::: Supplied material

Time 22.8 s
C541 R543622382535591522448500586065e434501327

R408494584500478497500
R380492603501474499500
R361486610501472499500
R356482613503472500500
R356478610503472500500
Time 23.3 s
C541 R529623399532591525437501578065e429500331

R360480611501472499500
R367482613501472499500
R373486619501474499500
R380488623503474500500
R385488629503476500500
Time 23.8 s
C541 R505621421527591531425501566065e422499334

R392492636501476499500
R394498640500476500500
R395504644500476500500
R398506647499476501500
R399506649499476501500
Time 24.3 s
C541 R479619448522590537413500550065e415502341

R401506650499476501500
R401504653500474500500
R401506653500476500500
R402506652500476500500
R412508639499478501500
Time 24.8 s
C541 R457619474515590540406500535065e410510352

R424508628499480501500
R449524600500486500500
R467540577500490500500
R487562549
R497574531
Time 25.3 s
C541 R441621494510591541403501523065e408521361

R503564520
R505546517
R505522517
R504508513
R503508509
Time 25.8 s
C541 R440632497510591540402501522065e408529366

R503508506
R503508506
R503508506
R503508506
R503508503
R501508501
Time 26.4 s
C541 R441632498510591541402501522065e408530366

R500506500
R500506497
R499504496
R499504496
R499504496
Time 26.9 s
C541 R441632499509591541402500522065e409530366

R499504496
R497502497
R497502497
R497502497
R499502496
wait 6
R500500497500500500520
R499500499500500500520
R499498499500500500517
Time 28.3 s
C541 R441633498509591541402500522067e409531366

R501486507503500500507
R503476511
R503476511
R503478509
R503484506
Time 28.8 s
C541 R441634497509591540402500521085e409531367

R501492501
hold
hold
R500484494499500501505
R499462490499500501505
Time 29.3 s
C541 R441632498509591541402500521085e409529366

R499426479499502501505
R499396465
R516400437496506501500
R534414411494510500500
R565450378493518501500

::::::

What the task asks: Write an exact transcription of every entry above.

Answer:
Time 22.8 s
C541 R543622382535591522448500586065e434501327

R408494584500478497500
R380492603501474499500
R361486610501472499500
R356482613503472500500
R356478610503472500500
Time 23.3 s
C541 R529623399532591525437501578065e429500331

R360480611501472499500
R367482613501472499500
R373486619501474499500
R380488623503474500500
R385488629503476500500
Time 23.8 s
C541 R505621421527591531425501566065e422499334

R392492636501476499500
R394498640500476500500
R395504644500476500500
R398506647499476501500
R399506649499476501500
Time 24.3 s
C541 R479619448522590537413500550065e415502341

R401506650499476501500
R401504653500474500500
R401506653500476500500
R402506652500476500500
R412508639499478501500
Time 24.8 s
C541 R457619474515590540406500535065e410510352

R424508628499480501500
R449524600500486500500
R467540577500490500500
R487562549
R497574531
Time 25.3 s
C541 R441621494510591541403501523065e408521361

R503564520
R505546517
R505522517
R504508513
R503508509
Time 25.8 s
C541 R440632497510591540402501522065e408529366

R503508506
R503508506
R503508506
R503508506
R503508503
R501508501
Time 26.4 s
C541 R441632498510591541402501522065e408530366

R500506500
R500506497
R499504496
R499504496
R499504496
Time 26.9 s
C541 R441632499509591541402500522065e409530366

R499504496
R497502497
R497502497
R497502497
R499502496
wait 6
R500500497500500500520
R499500499500500500520
R499498499500500500517
Time 28.3 s
C541 R441633498509591541402500522067e409531366

R501486507503500500507
R503476511
R503476511
R503478509
R503484506
Time 28.8 s
C541 R441634497509591540402500521085e409531367

R501492501
hold
hold
R500484494499500501505
R499462490499500501505
Time 29.3 s
C541 R441632498509591541402500521085e409529366

R499426479499502501505
R499396465
R516400437496506501500
R534414411494510500500
R565450378493518501500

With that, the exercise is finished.